The majority of the time, people can’t just decide to quit–and be immediately successful. They need an abundance of help to change their environment, their behaviors and the way they think. Quitting cold turkey is admirable, but it has a very low success rate, less than 25% of the people that try and just stop, are back using opioids again within the year.
So that is where medication-assisted opiate withdrawal treatment options come into play. And more specifically, we’ll talk about suboxone. Suboxone can often reverse the damage from an overdose and can also help patients to stay sober, at the same time suboxone also is reducing the suboxone withdrawals side effects and curbing cravings, minimizing relapses.
Suboxone is a really two medications, one (buprenorphine) that is a partial opioid agonist, and the other (naloxone) which is an opioid blocker. It is used in conjunction with therapy and counseling to aid in addiction therapy.
Suboxone, or buprenorphine, is prescribed for patients with a narcotic addiction to help them get off of painkillers. A ‘partial opioid agonist’ such as buprenorphine is an opioid that gives you less of an effect than that which a full opioid does when it links to the opioid receptors in your brain. Oxycodone, morphine, methadone and all the other full opiates that you can become addicted to are full opioids and deliver all of the “pleasure” that is needed to fuel and addiction. Taking a partial opioid like Suboxone, you may get a very slight pleasurable sensation, or feel more energized. However there will not be a noticeable high, or feeling of euphoria. It basically tricks your brain into thinking that you have taken a full opioid and thus lessens or alleviates the withdrawal symptoms completely.
Suboxone does have a “ceiling effect” meaning that after a certain amount the effects level off. However, just because it can’t be injected, doesn’t mean it cannot be abused. It can be taken without a prescription, or a higher dose than is prescribed can be taken. It can be mixed with alcohol or benzodiazepines to get high. Signs of abuse can involve things such as random packages being delivered, late night visitors, a prescription disappearing too quickly, and unusual behavior. Most of the time, benzodiazepines are not to be prescribed with anything that has buprenorphine. By themselves, they have a high abuse potential, so adding them to Suboxone is unwise.
Of course you have the standard withdrawal symptoms, if you suddenly stop your prescription or are taking it illegally such as being unable to sleep and irritability. You also get flu like symptoms, shaking, hot and cold chills and nausea. If you taper all the way off the correct way, the symptoms are minimal. An abrupt change can be detrimental and painful.
Simply put, recovering from any addiction is restoring the life you had before you became involved in the addiction. To do that you must clear your body from all of the drugs, and this can be painful. You will feel nauseous and shaky, your bones will ache. The good news is you can get through all of this, if you fail at first you can try again.
Knowing that everyone is different, can be a big help. Some people can quit with no help at all. Most of the time, if you are detoxing you will find you need a little help. Vitamins, nausea medications and over the counter pain medication can help to manage your symptoms.

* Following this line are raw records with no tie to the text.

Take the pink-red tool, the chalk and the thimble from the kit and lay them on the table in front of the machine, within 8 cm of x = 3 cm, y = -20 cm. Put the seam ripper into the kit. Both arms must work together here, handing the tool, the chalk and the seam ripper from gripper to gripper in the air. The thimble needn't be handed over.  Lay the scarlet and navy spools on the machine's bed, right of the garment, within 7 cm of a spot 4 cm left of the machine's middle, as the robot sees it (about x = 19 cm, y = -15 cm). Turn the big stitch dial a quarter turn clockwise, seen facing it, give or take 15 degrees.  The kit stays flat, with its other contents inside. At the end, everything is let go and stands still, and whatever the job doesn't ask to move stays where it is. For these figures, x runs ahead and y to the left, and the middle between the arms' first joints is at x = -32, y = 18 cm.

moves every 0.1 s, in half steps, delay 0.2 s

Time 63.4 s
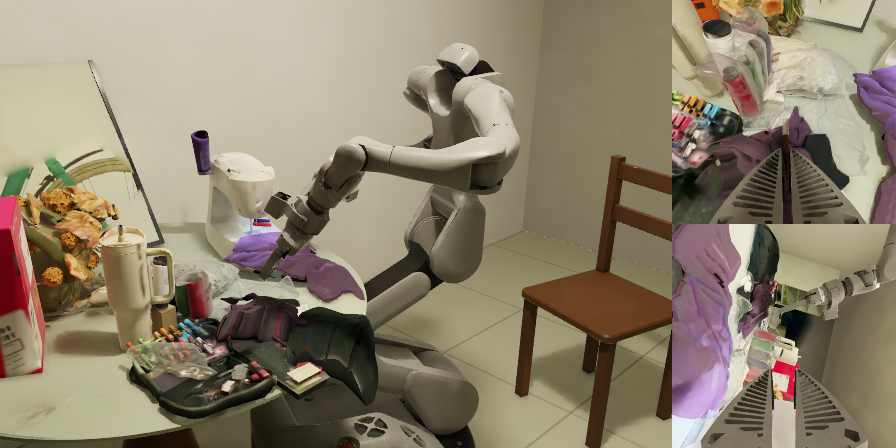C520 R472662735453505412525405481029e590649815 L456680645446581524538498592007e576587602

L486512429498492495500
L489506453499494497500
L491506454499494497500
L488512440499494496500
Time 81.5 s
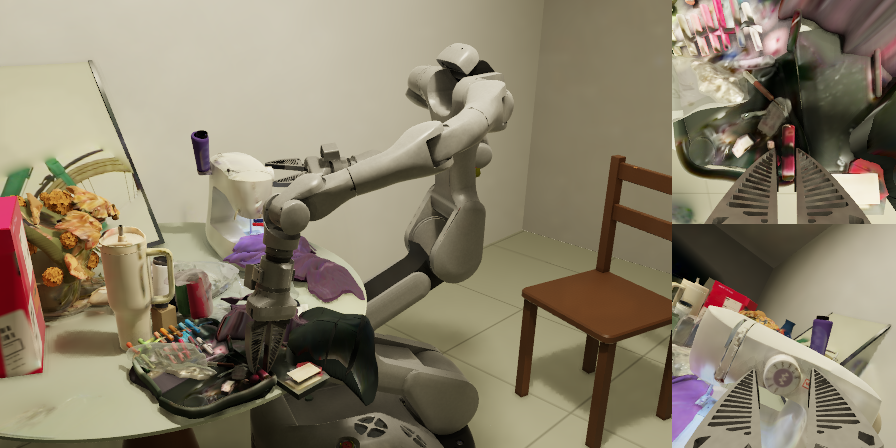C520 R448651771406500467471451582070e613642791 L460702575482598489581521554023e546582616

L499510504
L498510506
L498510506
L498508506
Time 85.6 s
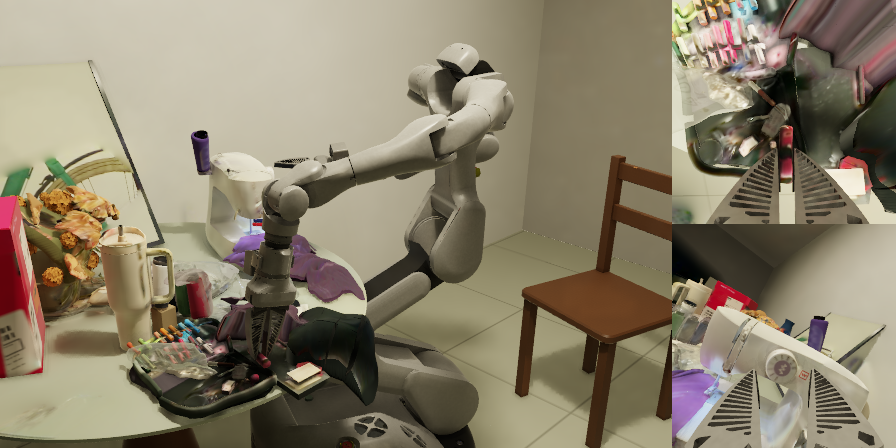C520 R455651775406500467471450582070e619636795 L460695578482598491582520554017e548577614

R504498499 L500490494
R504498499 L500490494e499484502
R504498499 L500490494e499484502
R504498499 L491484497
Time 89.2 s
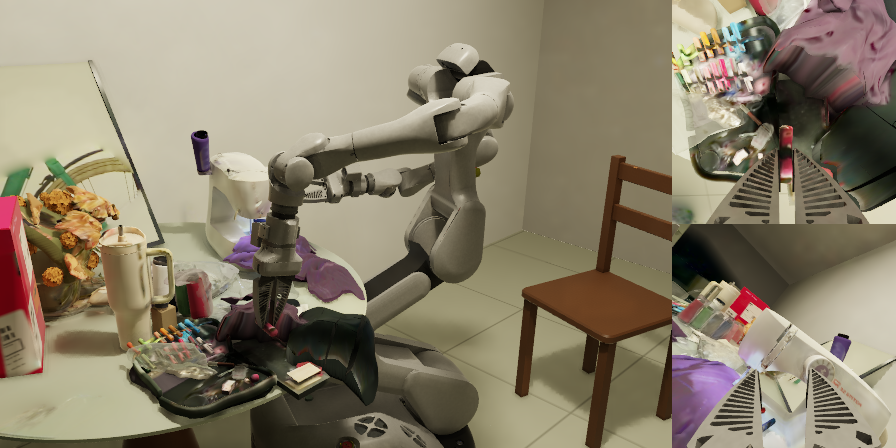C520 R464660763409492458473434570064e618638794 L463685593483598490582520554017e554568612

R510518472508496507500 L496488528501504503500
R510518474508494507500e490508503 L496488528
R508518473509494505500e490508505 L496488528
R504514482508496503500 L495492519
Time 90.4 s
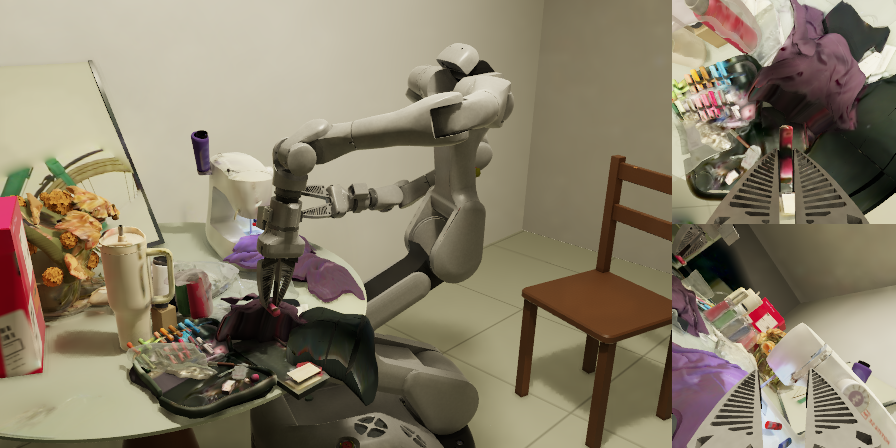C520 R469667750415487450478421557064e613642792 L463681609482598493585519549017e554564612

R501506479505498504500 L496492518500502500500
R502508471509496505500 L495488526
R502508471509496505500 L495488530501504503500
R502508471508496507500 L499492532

Counseling and physical therapy are good outlets to help you to deal with the emotional and physical problems that occur. Staying active can help to release all of that excess energy you may have, as well as helping to hasten the detox process. Make no mistake, it will take a while. Relearning how to live without drugs is a process, but it can be accomplished with time, patience and a lot of help and perhaps… suboxone withdrawal treatment could be right for you.